REX Inc. currently has one product, low-priced computers. REX Inc. has decided to sell a new line of medium-priced computers. The plant and equipment required for producing the new line of computers costs $150 and will be depreciated down to zero over 15 years using straight-line depreciation. It is expected that the plant and equipment can be sold (market or scrap value) for $60 at the end of 7 years. The new computers will also require today an increase in net working capital of $7 that will be returned at the end of the project.

Sales for the new line of computers are estimated at $12 a year. Variable costs are 60% of sales. The project is expected to last 7 years. In addition to the production variable costs, the fixed costs each year will be $2. The company has spent $2 in research and a marketing study that determined the company will gain $8 in sales a year of its existing high-priced computers. The production variable cost of the existing high-priced computers is $3 a year.

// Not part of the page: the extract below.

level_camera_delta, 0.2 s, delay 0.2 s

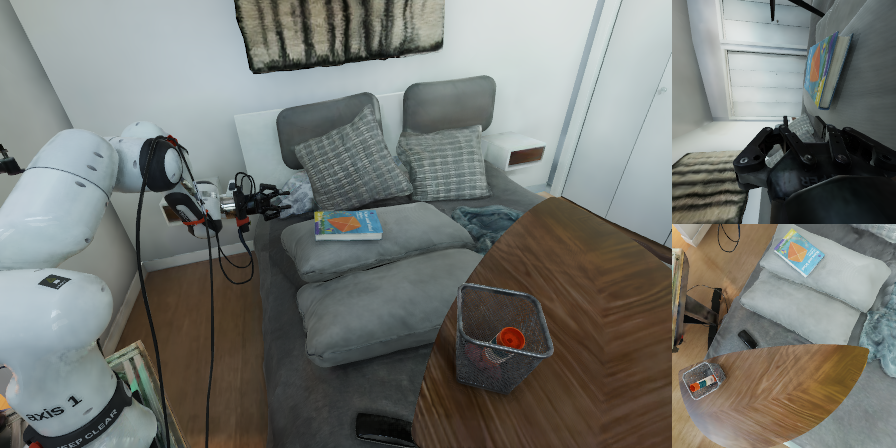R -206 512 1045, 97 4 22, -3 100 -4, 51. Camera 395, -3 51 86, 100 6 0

The tax rate is 25 percent and the cost of capital is 10%.

1. What is the initial outlay (IO) for this project?

2. What is the annual Earnings before Interests, Taxes, and Depreciation (EBIDTA) for this project?

3. What is the net income for this project?

4. What is the operating cash flow (OCF) for this project?

5. What is the remaining book value for the plant at equipment at the end of the project?

6. What is the tax effect from selling the plant and equipment at the end of the project?

7. What is the termination value for this project?